Inference in Dynamic Discrete Choice Problems under Local Misspecification


الملخص بالإنكليزية

Single-agent dynamic discrete choice models are typically estimated using heavily parametrized econometric frameworks, making them susceptible to model misspecification. This paper investigates how misspecification affects the results of inference in these models. Specifically, we consider a local misspecification framework in which specification errors are assumed to vanish at an arbitrary and unknown rate with the sample size. Relative to global misspecification, the local misspecification analysis has two important advantages. First, it yields tractable and general results. Second, it allows us to focus on parameters with structural interpretation, instead of pseudo-true parameters. We consider a general class of two-step estimators based on the K-stage sequential policy function iteration algorithm, where K denotes the number of iterations employed in the estimation. This class includes Hotz and Miller (1993)s conditional choice probability estimator, Aguirregabiria and Mira (2002)s pseudo-likelihood estimator, and Pesendorfer and Schmidt-Dengler (2008)s asymptotic least squares estimator.

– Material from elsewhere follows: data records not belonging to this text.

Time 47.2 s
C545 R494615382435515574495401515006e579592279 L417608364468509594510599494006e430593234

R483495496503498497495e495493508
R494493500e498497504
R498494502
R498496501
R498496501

We show that local misspecification can affect the asymptotic distribution and even the rate of convergence of these estimators. In principle, one might expect that the effect of the local misspecification could change with the number of iterations K. One of our main findings is that this is not the case, i.e., the effect of local misspecification is invariant to K. In practice, this means that researchers cannot eliminate or even alleviate problems of model misspecification by changing K.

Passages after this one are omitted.